Spectrofluorometer Model RF-5301PC (Shimadzu, Japan) was mainly used. UV-visible spectrophotometer Model Agilent 8453 was from Agilent (Germany). pH meter UB-10 UltraBasic (Denver, USA) was used for the solution pH buffering system. Attenuated total reflectance-Fourier transform infrared (ATR-FTIR) spectroscopic measurement was performed on a TENSOR 27 system Fourier transform infrared spectrometer (Bruker, Germany). EDX spectra were taken by a HITACHI S-3000N scanning electron microscope (SEM, Hitachi Co. Ltd., Japan).
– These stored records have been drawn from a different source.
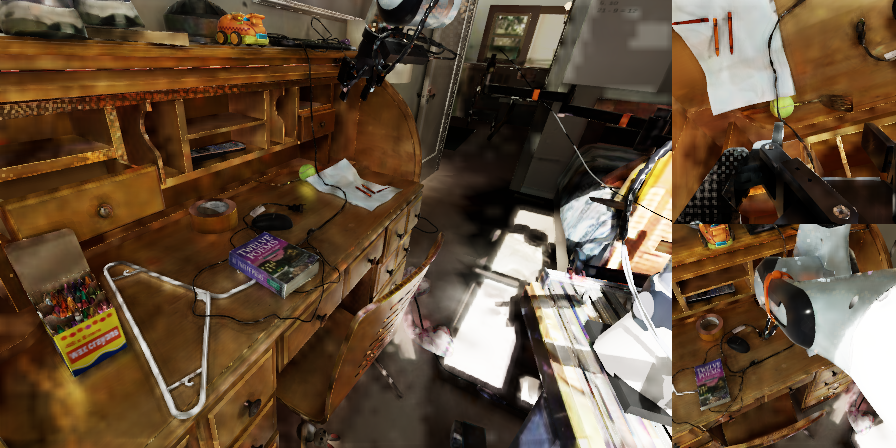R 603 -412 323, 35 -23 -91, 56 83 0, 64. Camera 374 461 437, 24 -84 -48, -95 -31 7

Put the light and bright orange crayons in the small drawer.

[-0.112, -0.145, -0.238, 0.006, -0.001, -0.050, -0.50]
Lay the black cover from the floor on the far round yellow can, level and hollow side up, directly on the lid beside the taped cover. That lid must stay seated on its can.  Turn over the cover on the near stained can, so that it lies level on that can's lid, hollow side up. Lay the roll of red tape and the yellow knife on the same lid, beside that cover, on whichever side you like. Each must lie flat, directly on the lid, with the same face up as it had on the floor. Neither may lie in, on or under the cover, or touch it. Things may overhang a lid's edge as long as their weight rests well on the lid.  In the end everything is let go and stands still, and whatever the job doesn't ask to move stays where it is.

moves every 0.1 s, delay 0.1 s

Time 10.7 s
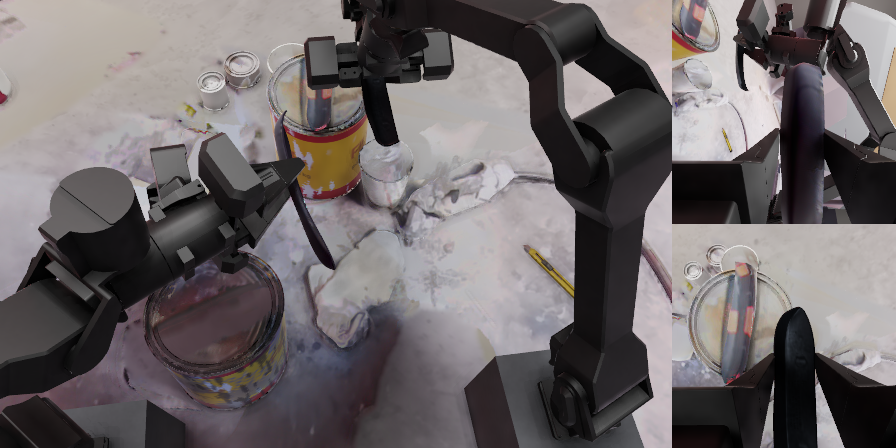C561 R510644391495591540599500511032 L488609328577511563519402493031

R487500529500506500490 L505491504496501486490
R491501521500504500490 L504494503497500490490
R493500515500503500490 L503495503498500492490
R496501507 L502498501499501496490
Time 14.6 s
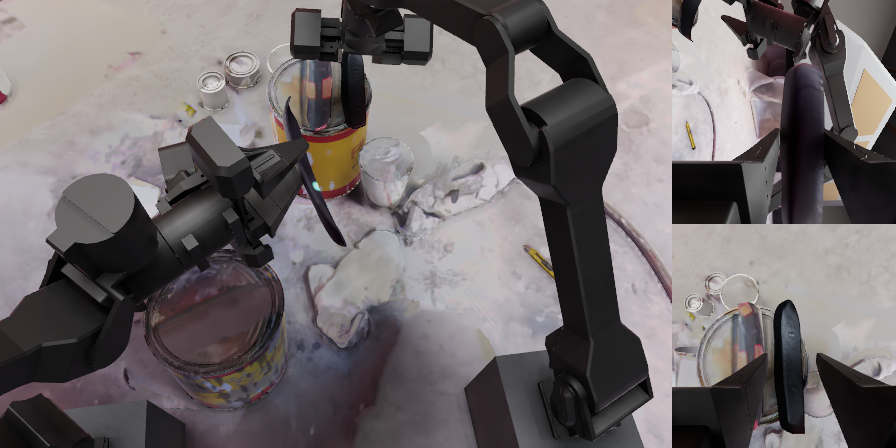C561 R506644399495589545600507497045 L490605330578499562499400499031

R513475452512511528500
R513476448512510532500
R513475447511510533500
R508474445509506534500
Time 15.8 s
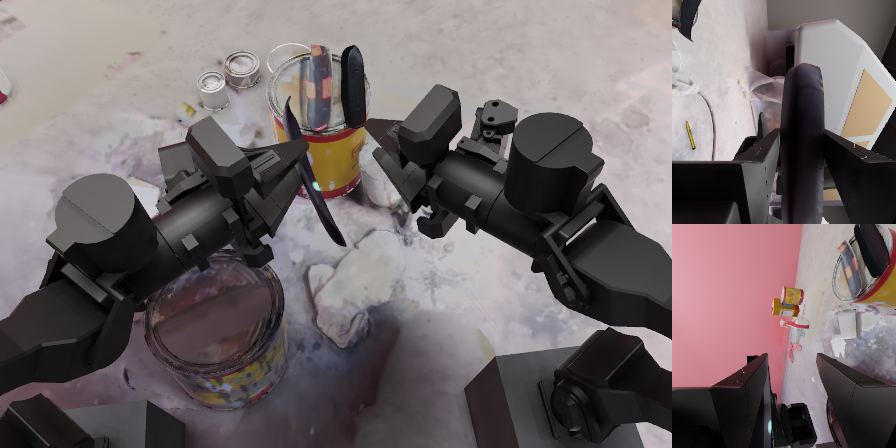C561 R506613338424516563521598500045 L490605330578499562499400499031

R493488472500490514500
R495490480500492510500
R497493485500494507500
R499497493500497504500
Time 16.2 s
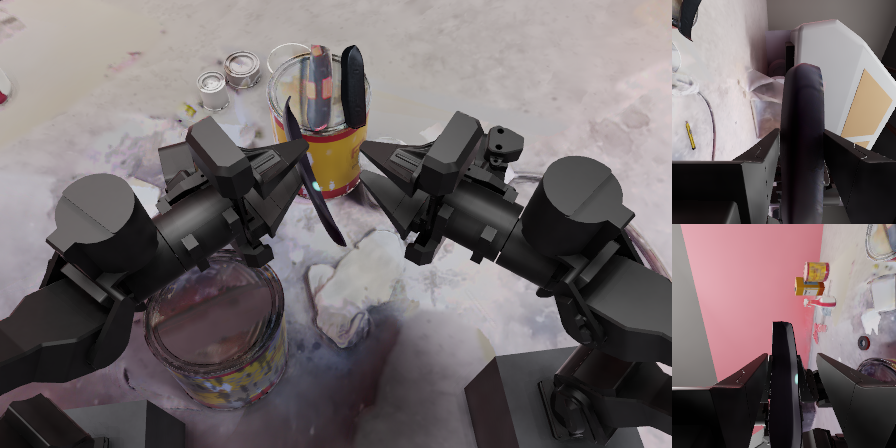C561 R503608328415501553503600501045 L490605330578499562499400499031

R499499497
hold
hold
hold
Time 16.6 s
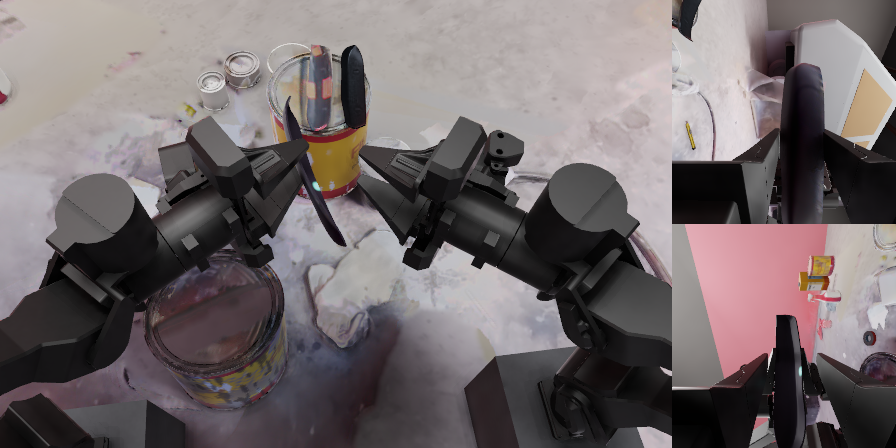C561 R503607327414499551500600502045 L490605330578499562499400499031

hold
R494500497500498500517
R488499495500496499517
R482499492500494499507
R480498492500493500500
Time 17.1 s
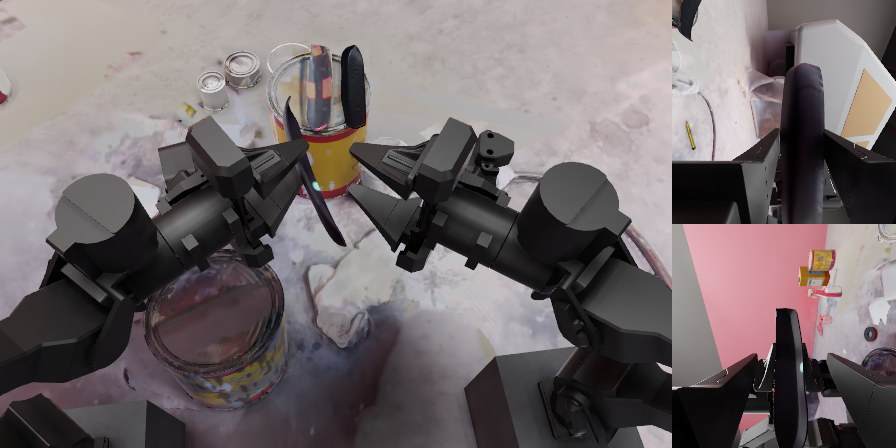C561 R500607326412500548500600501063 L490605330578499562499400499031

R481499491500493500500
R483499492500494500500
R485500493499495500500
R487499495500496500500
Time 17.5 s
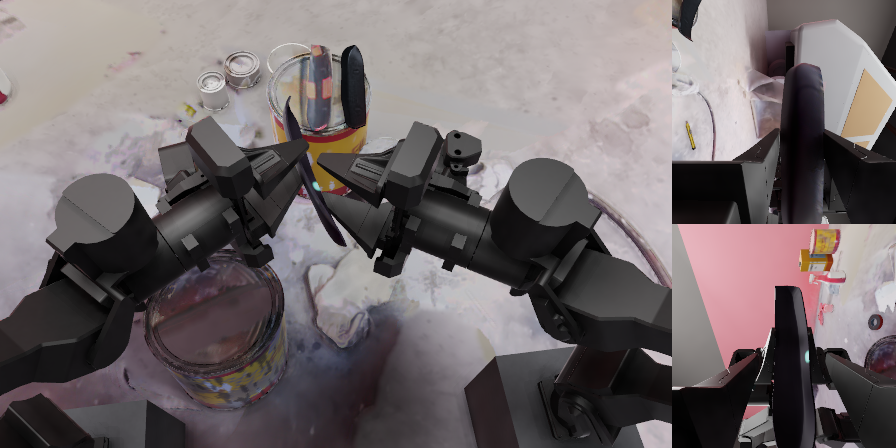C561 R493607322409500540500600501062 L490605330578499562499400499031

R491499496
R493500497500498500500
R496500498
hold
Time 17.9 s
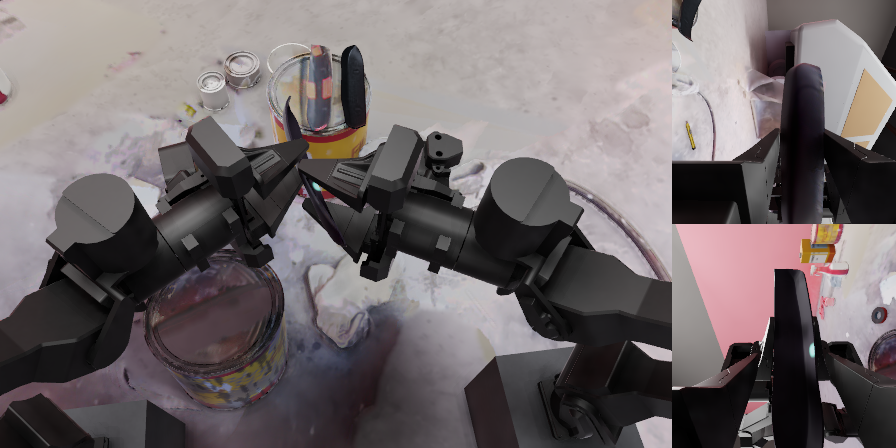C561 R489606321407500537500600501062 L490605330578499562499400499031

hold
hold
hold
2.3 Preparation and characterization of graphene quantum dots (GQDs) from lime oil extract

GQDs from citrus oil extract were prepared by pyrolysis. In this typical procedure, 130 mL of lime juice was evaporated to obtain lime oil extract. Then 2.0 g of the oil extract was added into a 5 mL beaker. The beaker was heated to 260 °C using a paraffin oil bath for about 5 min. The liquid was then transferred into a beaker containing 100 mL of 0.25 mol L⁻¹ NaOH with continuous stirring for 30 min. The obtained sample solution was neutralized to pH 7.0 with NaOH, and the GQD stock solution was stored at 4 °C before use.

2.4 Preparation of graphene quantum dots functionalized with glutathione (GSH-GQDs)
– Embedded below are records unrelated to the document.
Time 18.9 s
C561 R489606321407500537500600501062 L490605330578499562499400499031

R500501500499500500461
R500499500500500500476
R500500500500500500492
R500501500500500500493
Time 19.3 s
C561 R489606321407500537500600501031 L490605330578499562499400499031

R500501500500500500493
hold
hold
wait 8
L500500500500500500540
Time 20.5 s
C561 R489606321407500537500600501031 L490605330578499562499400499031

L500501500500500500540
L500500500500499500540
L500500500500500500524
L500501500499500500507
GSH-GQDs were also prepared by pyrolysis. Briefly, 2.0 g of lime oil extract and 1% (w/w) glutathione were added into a 5 mL beaker. The beaker was heated to 260 °C using a paraffin oil bath for about 5 min. The lime oil extract and glutathione mixture was slowly liquated and turned a brown colour. The liquid was transferred into a beaker containing 100 mL of 0.25 mol L⁻¹ NaOH with continuous stirring for 30 min. The GSH-GQD stock solution was stored at 4 °C before use.

2.5 Fluorescence measurement

The fluorescence measurement of GSH-GQDs was performed in acetate buffer solution at pH 4. For the determination of Fe³⁺, 500 μL of GSH-GQD solution and 1 mL of 1.0 M acetate buffer at pH 4 were mixed in a 10 mL volumetric flask. Then, various concentrations of Fe³⁺ were added to an aliquot of the GSH-GQD solution (10 mL final volume) at room temperature. The Fe³⁺ species that quenched the fluorescence intensity of each GSH-GQD solution were recorded immediately at 430 nm when excited at 345 nm. Then, the spectral measurements were used to plot the quenching calibration curve for Fe³⁺. The detection of Fe²⁺ species was also done by a similar procedure to that mentioned for the determination of Fe³⁺ with the difference being the addition of H₂O₂ as an oxidizing agent to the sample solution.

2.6 Optimization of the proposed fluorescence sensor

To obtain the optimized conditions of the proposed fluorescence sensor, the main experimental parameters affecting the fluorescence intensity of the GSH-GQDs were investigated in detail as follows.

2.6.1 Effect of pH. The effect of the solution pH towards the fluorescence quenching of GSH-GQDs by Fe³⁺ was studied. The experiment was carried out by adjusting 1.0 M buffer solution (pH 2–10) containing 500 μL of GSH-GQD solution and 25 μM of Fe³⁺(or Fe²⁺) to the desired pH solution.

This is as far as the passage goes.